Nancy, that's a good point about being a good storyteller versus being a great writer. I do think it takes a hell of a lot of creativity and talent to devise plots like he does.

Scrap Irony said...

I have an inordinately great disdain for mass market paperbacks.

I blame the years of bookstore employment for it.

hoolia goolia said...

I've spent most of my life walking the fine line between literary snob and unabashed lover of ALL fiction, so I sympathize ;)

AND, Stephen King has been a guilty-ish pleasure of mine too. I think what sets him apart from some of the other action-y, pop fiction writers is his dark sense of humor and the insane amount of creativity and depth he puts into his characterizations. Everyone, even the weirdos and freaks, are believable in his books. Which is sometimes the scary part in and of itself.

I'm a big fan of the first several books in the Dark Tower series if you're looking for more to read.

SavageKnight said...

Well, it'll be interesting to read what you think of the books as you go through them.

Personally... a lot of what I've read from him has been disappointing. It bothers me that he sometimes takes 3 pages to simply explain "he crossed the street". Too many words.

Anonymous said...

Stephen King wordy? That's something I would never say about him and his work. I am generally not a avid reader and I sometimes need to force myself not to pick up an S.K. book for the simple reason that each book starts with a bang and rarely ever slows down and the next thing you know you read 500 pages in one sitting. He is an excellent storyteller as others have said and his writing is simple and to the point. Maybe someone has him and James Joyce mixed up. ;)

Bethy said...

Oh my word. If you cannot make it through the entire dark tower series in text try it on CD, its truly amazing and epic and has some terrific links to his other works.
Hearts in Atlantis is a must read ASAP too.

Letishue said...

I've been fighting that same impulse! His back page essays are so good I'm beginning to think I misjudged him. Plus he's an avid Lost fan (and vice versa) which gives me extra incentive. I think I might try The Stand when I get time.

Anonymous said...

I've always considered myself a literary snob, too, but I freely admit that King has been a guilty(ish) pleasure for years. 'Salem's Lot, The Shining, Cujo, Pet Sematary - I'd strongly recommend that you start with his earlier work. I liked Cell, and his latest, Duma Key, but I don't think either shows his skills at storytelling and characterization like his earliest books, especially the first two I’ve listed. I’m impressed all over again when I pick up ‘Salem’s Lot – he weaves together all kinds of detail about the individuals and the town, and scares the crap out of you while doing it. The Stand is great, too, but man, is it a monster – especially the uncut version. I envy you discovering these books – like Nancy said in her comment above, he may not be a great writer (although sometimes I think he does approach it), but he is a great storyteller.
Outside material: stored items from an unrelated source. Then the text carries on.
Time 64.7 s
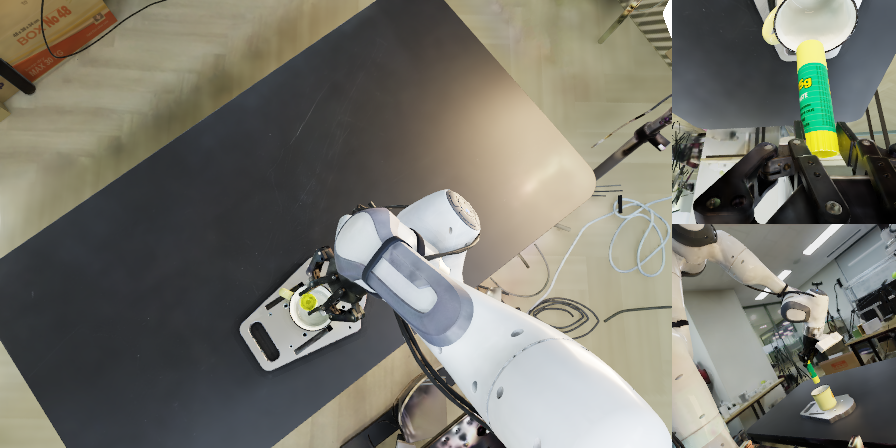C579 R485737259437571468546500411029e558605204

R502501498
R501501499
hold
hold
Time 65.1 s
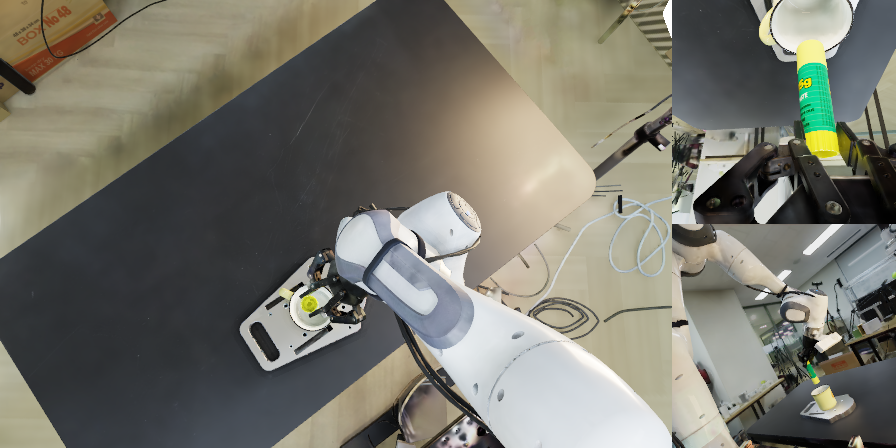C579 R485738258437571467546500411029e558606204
Have fun!

SFG said...

King is that rare genre writer who can do characterization well. I think that may be part of his appeal.

Tricia said...

I respectfully disagree with some of the other opinions. I think Cell is the worst book King has ever written. The story isn't believable, and not in the sense of, gee, that just isn't possible. Suspension of disbelief is intergral to any supernatural/horror type stories. I don't want to give away anything in the book, so I can't go further. I just was not impressed with it at all.
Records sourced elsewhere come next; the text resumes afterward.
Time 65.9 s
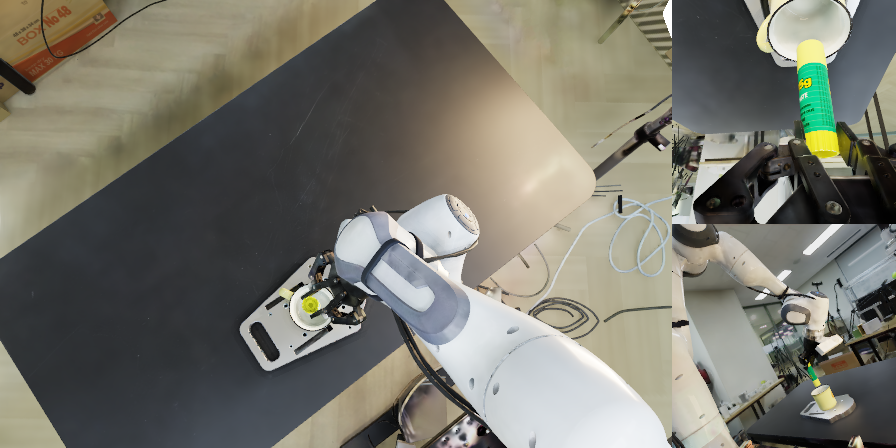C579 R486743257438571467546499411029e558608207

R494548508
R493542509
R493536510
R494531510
That said, I've read every single one of his books and liked them all. I've read The Stand at least 5 times, if not more.

I've always thought people would think I'm crazy if I said it, but King reminds me of Dickens. Dickens tends to give lengthy descriptions for even minor characters. King always gives you some sort of background for even the guy who is about to die in 2 pages. I like that about him. It gives me a little bit of an investment in even the minor characters.

Just my two cents.

Anonymous said...

Start from the begining.

I stopped reading King a few years back because I felt he had lost his edge and, admittedly, have not read Cell so perhaps it's back. His early works were/are amazing! Pet Semetary is the first book to give me nightmares.